In Codelfa Constructions Pty Ltd v State Rail Authority of New South Wales, Mason J developed the “true rule” of contractual construction, which determines the extent of admissibility of surrounding circumstances in this context. This paper explores the approach to contractual construction taken by the High Court in more recent times, in light of Mason J’s judgment in Codelfa.

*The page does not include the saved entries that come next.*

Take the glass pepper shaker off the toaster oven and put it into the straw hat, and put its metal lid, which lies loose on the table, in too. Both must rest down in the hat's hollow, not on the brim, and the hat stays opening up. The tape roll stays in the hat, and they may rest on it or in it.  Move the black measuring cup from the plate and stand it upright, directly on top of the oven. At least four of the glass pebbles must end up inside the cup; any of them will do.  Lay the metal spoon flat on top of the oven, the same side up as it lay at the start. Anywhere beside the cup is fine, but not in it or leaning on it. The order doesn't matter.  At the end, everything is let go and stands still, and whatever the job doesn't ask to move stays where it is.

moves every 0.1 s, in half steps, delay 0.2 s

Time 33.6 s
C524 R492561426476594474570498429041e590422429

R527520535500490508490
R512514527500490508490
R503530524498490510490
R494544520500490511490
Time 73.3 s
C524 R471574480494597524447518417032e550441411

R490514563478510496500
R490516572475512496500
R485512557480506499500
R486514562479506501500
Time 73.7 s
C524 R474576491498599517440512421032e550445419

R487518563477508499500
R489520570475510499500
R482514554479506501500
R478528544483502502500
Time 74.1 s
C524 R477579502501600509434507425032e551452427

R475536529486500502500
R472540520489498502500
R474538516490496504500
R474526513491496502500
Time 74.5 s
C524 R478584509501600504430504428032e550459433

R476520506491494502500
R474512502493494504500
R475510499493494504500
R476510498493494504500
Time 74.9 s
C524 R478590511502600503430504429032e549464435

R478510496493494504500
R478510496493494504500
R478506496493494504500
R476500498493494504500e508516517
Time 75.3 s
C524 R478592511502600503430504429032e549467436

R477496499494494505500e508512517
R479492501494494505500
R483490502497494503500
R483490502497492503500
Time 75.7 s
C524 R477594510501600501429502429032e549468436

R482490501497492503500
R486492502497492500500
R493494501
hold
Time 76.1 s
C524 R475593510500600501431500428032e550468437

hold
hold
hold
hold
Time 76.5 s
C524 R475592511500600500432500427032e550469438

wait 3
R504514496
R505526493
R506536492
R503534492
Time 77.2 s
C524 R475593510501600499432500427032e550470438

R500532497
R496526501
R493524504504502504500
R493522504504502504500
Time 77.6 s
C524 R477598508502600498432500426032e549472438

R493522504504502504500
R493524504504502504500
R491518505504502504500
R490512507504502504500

The High Court has handed down nine judgments since 2000 which deal expressly with the construction of contracts, and these cases demonstrate that Mason J’s statements in Codelfa remain reconciled with the High Court’s recent approach. These cases further demonstrate that the orthodox principles of contractual construction, which steer away from external context and focus on internal content, continue to be more decisive of the construction of particular terms.